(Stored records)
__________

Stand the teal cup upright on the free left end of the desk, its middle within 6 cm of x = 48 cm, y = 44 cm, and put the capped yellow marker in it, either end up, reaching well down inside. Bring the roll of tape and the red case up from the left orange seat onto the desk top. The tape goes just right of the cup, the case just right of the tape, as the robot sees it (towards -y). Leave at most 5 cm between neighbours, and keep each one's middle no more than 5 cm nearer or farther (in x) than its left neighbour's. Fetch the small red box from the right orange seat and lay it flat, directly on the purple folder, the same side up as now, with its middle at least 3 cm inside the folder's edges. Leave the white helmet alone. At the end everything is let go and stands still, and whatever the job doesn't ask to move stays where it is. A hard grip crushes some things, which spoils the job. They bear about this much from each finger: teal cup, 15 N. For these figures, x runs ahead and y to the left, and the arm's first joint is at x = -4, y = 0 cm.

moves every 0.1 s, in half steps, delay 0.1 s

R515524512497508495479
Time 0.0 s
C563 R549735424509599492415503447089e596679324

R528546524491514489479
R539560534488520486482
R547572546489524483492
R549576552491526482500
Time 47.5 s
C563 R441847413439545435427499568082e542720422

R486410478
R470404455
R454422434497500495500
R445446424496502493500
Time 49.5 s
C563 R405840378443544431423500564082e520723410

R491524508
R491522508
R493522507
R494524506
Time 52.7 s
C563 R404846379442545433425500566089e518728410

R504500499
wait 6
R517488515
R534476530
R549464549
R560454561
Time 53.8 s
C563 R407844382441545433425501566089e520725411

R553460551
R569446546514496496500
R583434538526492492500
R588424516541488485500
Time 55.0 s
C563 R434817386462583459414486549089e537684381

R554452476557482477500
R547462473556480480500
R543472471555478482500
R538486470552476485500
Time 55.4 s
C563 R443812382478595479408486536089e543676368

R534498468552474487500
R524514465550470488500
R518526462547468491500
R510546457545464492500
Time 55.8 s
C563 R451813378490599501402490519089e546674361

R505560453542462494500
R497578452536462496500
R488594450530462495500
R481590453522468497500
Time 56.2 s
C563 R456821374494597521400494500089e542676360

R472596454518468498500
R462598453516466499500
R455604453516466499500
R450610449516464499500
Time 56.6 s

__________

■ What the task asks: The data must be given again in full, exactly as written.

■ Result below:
Stand the teal cup upright on the free left end of the desk, its middle within 6 cm of x = 48 cm, y = 44 cm, and put the capped yellow marker in it, either end up, reaching well down inside. Bring the roll of tape and the red case up from the left orange seat onto the desk top. The tape goes just right of the cup, the case just right of the tape, as the robot sees it (towards -y). Leave at most 5 cm between neighbours, and keep each one's middle no more than 5 cm nearer or farther (in x) than its left neighbour's. Fetch the small red box from the right orange seat and lay it flat, directly on the purple folder, the same side up as now, with its middle at least 3 cm inside the folder's edges. Leave the white helmet alone. At the end everything is let go and stands still, and whatever the job doesn't ask to move stays where it is. A hard grip crushes some things, which spoils the job. They bear about this much from each finger: teal cup, 15 N. For these figures, x runs ahead and y to the left, and the arm's first joint is at x = -4, y = 0 cm.

moves every 0.1 s, in half steps, delay 0.1 s

R515524512497508495479
Time 0.0 s
C563 R549735424509599492415503447089e596679324

R528546524491514489479
R539560534488520486482
R547572546489524483492
R549576552491526482500
Time 47.5 s
C563 R441847413439545435427499568082e542720422

R486410478
R470404455
R454422434497500495500
R445446424496502493500
Time 49.5 s
C563 R405840378443544431423500564082e520723410

R491524508
R491522508
R493522507
R494524506
Time 52.7 s
C563 R404846379442545433425500566089e518728410

R504500499
wait 6
R517488515
R534476530
R549464549
R560454561
Time 53.8 s
C563 R407844382441545433425501566089e520725411

R553460551
R569446546514496496500
R583434538526492492500
R588424516541488485500
Time 55.0 s
C563 R434817386462583459414486549089e537684381

R554452476557482477500
R547462473556480480500
R543472471555478482500
R538486470552476485500
Time 55.4 s
C563 R443812382478595479408486536089e543676368

R534498468552474487500
R524514465550470488500
R518526462547468491500
R510546457545464492500
Time 55.8 s
C563 R451813378490599501402490519089e546674361

R505560453542462494500
R497578452536462496500
R488594450530462495500
R481590453522468497500
Time 56.2 s
C563 R456821374494597521400494500089e542676360

R472596454518468498500
R462598453516466499500
R455604453516466499500
R450610449516464499500
Time 56.6 s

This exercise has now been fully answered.